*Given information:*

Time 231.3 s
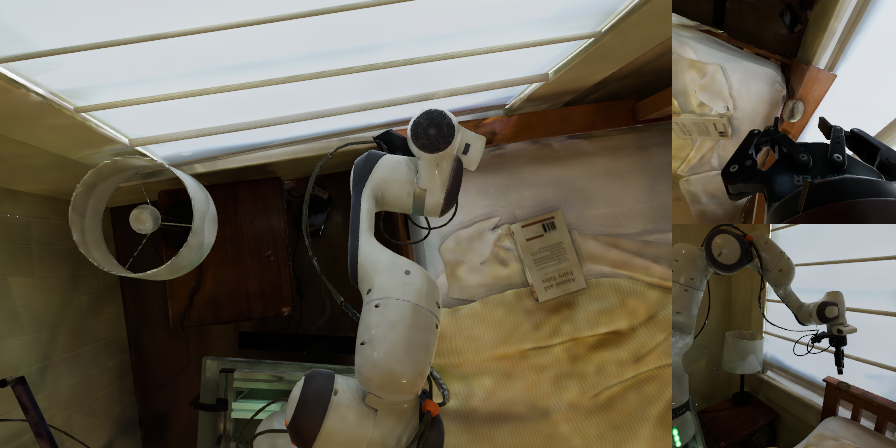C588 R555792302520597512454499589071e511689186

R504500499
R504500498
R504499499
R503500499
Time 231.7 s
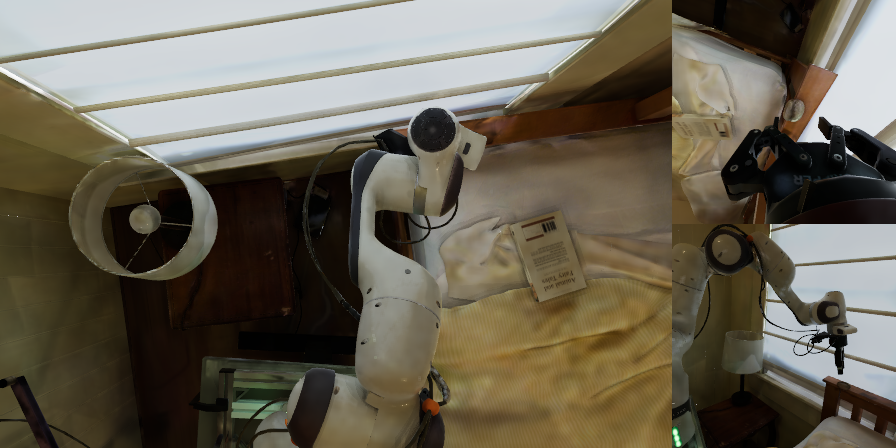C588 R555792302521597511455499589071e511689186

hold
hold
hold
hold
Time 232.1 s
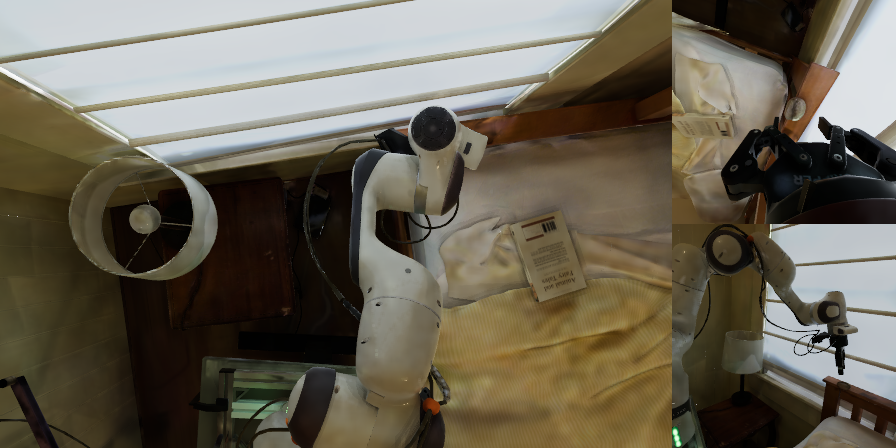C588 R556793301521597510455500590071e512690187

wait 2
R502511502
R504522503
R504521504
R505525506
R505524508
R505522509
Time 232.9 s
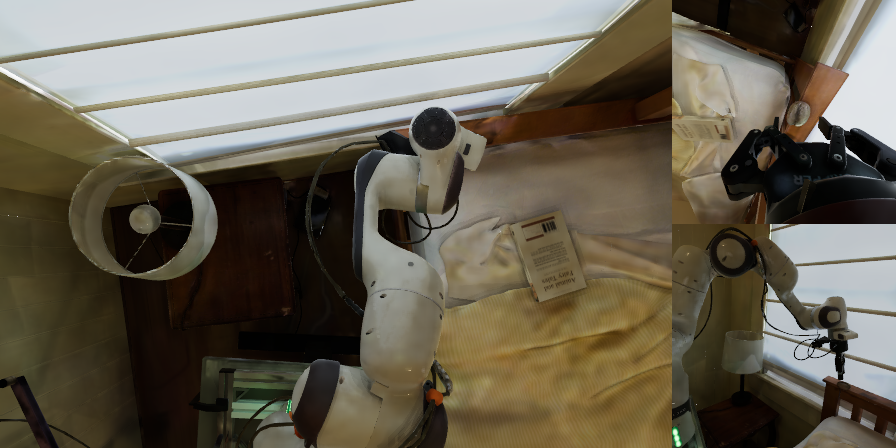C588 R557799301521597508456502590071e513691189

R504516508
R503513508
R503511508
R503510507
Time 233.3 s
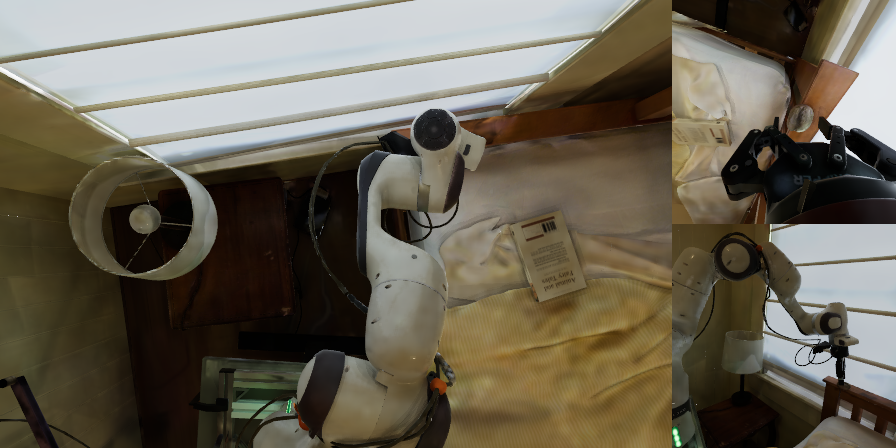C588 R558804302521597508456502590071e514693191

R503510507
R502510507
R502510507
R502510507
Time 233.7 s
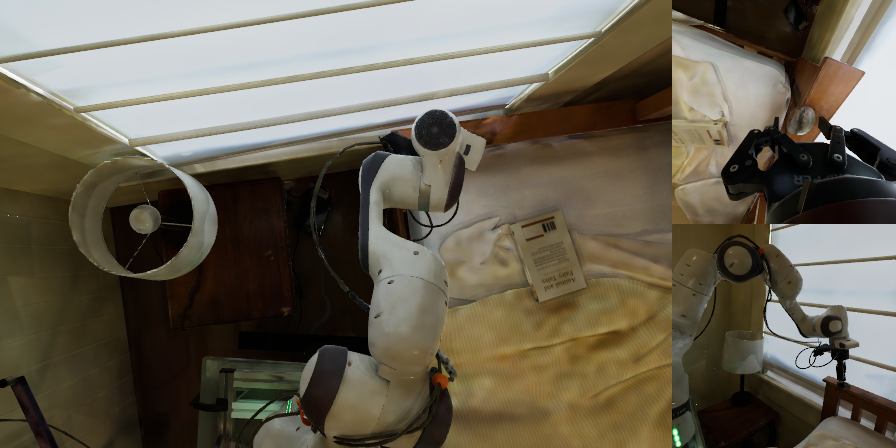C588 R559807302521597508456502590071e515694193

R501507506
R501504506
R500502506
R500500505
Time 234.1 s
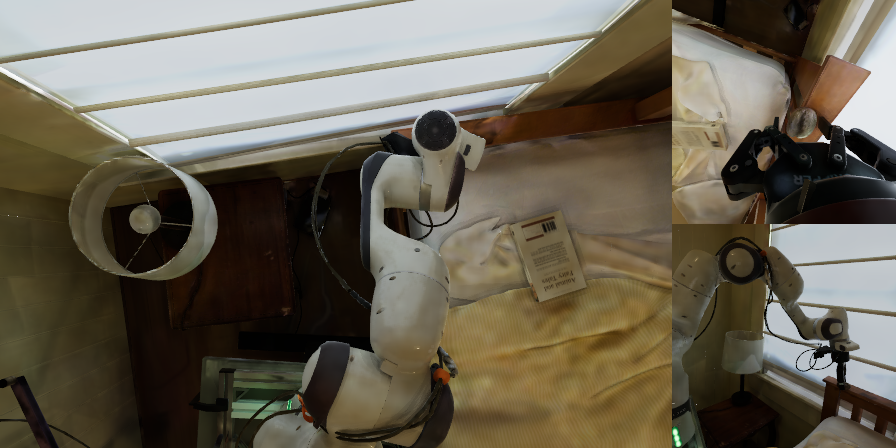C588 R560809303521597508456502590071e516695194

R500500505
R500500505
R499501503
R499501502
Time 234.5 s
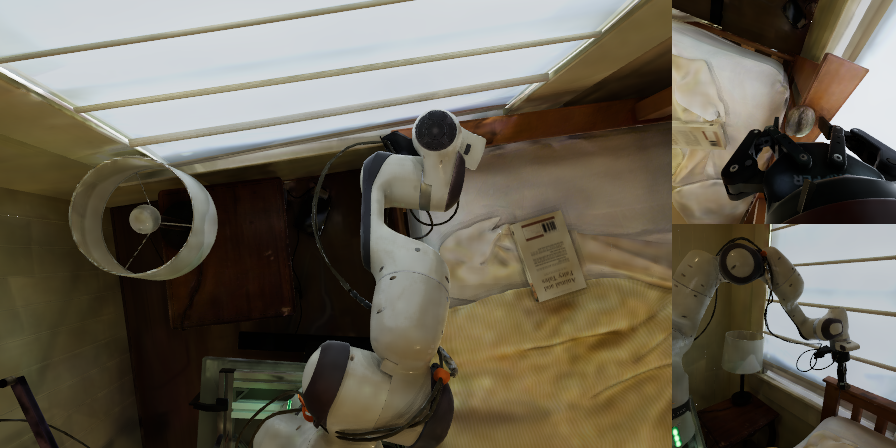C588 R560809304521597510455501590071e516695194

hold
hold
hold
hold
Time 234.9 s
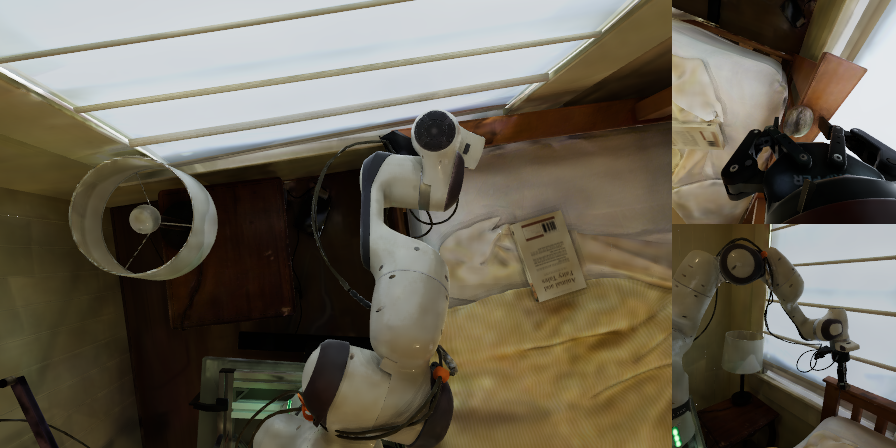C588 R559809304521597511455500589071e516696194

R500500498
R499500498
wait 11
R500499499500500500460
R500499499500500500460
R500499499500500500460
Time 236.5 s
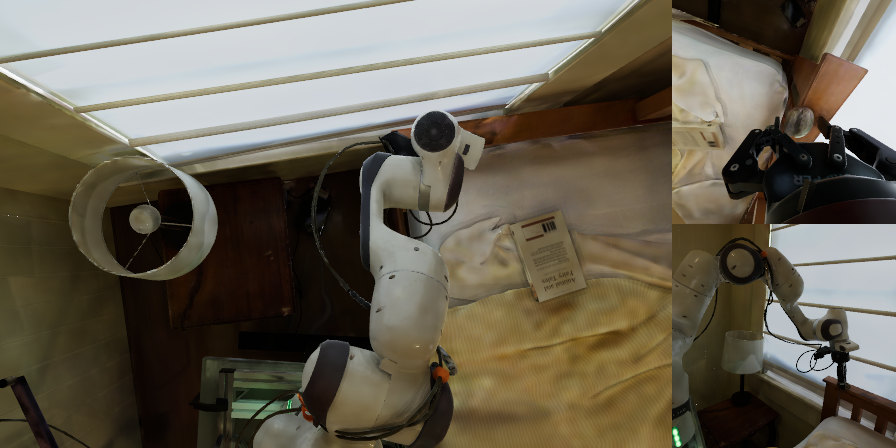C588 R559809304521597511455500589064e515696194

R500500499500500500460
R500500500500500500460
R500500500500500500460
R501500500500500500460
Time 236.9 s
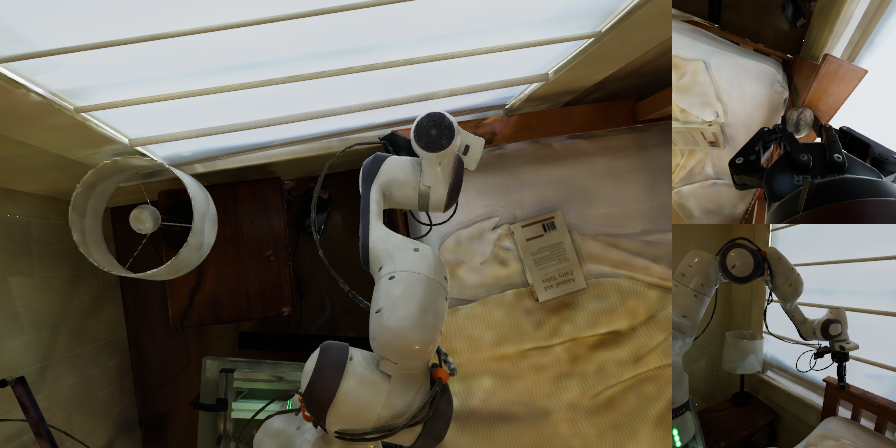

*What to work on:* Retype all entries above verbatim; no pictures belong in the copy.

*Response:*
Time 231.3 s
C588 R555792302520597512454499589071e511689186

R504500499
R504500498
R504499499
R503500499
Time 231.7 s
C588 R555792302521597511455499589071e511689186

hold
hold
hold
hold
Time 232.1 s
C588 R556793301521597510455500590071e512690187

wait 2
R502511502
R504522503
R504521504
R505525506
R505524508
R505522509
Time 232.9 s
C588 R557799301521597508456502590071e513691189

R504516508
R503513508
R503511508
R503510507
Time 233.3 s
C588 R558804302521597508456502590071e514693191

R503510507
R502510507
R502510507
R502510507
Time 233.7 s
C588 R559807302521597508456502590071e515694193

R501507506
R501504506
R500502506
R500500505
Time 234.1 s
C588 R560809303521597508456502590071e516695194

R500500505
R500500505
R499501503
R499501502
Time 234.5 s
C588 R560809304521597510455501590071e516695194

hold
hold
hold
hold
Time 234.9 s
C588 R559809304521597511455500589071e516696194

R500500498
R499500498
wait 11
R500499499500500500460
R500499499500500500460
R500499499500500500460
Time 236.5 s
C588 R559809304521597511455500589064e515696194

R500500499500500500460
R500500500500500500460
R500500500500500500460
R501500500500500500460
Time 236.9 s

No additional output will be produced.